Eu poderia deixar esse texto ainda melhor, mas hoje não. Hoje eu vou lutar pelo menos um pouco contra essa minha mania e subir esse post na hora que preciso subir. Porque esse é o problema com o perfeccionismo: ele te impossibilita, te paralisa, fazendo você acreditar que é pro melhor e, quando você vê, 113 anos se passaram e o teu projeto ainda não está pronto.
Agora, vamos lá, pelo menos o Gaudí ainda tinha a desculpa de criar um negócios desses, que virou símbolo de Barcelona, um dos pontos turísticos mais visitados do mundo e que pretende ser a mais alta igreja da história. Mas qual é a nossa desculpa para deixar o perfeccionismo consumir nossa vida, nossos prazos, nossos trabalhos e nossa sanidade?
Meu maior orgulho dos últimos tempos
Como bom perfeccionista, gastei algumas muitas horas nos pequenos detalhes do novo site do CR_IA e estou muito orgulhoso de tudo que fiz sozinho (com uma ajuda da inteligência artificial, claro). Vou adorar se você entrar lá pra ver!
Semana que vem, com a nova turma do CR_IA (inscreva-se!), começa uma nova fase nesse projeto, cheia de novidades, como comunidade no Discord e eventos online recorrentes para membros. Já somos mais de 230 alunos. Tô bem animado com tudo que tá rolando e o que está prestes a rolar. Seria muito legal ter você junto nessa!
O que eu tenho feito
Jogando Conexo.ws todo dia. Minha avó também ficou viciada e sempre que eu a encontro, ela pergunta se não tem um novo jogo pra ela fazer.
Trabalhando muito, mais do que deveria, para fazer o novo site e área de membros do CR_IA (esse poderia ser um resumo das minhas últimas semanas)
Planejando meu Carnaval em BH. Eu e alguns grupos de amigos decidimos que este é o ano de finalmente conhecer a capital de Minas. Estou animado!
Ajudando algumas pessoas com o Marketeiro de Aluguel. É minha consultoria de uma hora que te ajuda a resolver seus problemas. Recentemente foi um jornalista que quer pensar em um novo negócio pra tocar e uma estrategista que quer se reposicionar pro mercado de fora.
Assisti Saltburn. E a música do final não sai da minha cabeça (e da minha playlist). Também assisti e vale a pena: How to Have Sex e Bottoms (esse é uma maluquice)

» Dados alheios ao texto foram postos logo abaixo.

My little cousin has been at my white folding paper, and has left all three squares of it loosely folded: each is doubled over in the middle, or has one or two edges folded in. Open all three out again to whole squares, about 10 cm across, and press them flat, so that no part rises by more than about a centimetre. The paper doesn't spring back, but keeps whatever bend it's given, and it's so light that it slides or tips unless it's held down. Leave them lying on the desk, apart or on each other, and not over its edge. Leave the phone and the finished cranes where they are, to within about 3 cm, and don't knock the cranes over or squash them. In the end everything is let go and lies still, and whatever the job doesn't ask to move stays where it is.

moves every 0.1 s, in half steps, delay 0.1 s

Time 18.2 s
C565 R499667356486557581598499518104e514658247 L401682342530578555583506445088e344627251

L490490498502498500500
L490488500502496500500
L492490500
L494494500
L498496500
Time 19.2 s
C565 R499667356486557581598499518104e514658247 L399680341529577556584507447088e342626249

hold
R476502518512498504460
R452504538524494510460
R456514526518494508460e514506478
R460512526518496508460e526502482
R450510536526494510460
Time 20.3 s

Passei o ano novo sem contagem regressiva e agora me sinto ainda preso em 2023. Contagem regressiva é importante pra mim!
Defini minhas metas para 2024. São 37 metas. Tô pior que a ONU, tá doido. 🫠 (mas ok, vai, priorizei 8 delas)
Fiz um conteúdo com dicas de como cumprir suas metas em 2024. São coisas simples, mas que todo ano que sigo, me ajudam muito!
Descobri que eu nunca dormi direito na vida. Fiz polissonografia e deu 61 interrupções de sono por hora. O normal é menos de 5 e acima de 30 é severo. Ainda quero falar mais sobre isso.
(As fotos desse post não foram feitas por IA, veja só!, elas foram tiradas por mim em 2015, quando morei em Barcelona. Saudades de tirar fotos, inclusive!)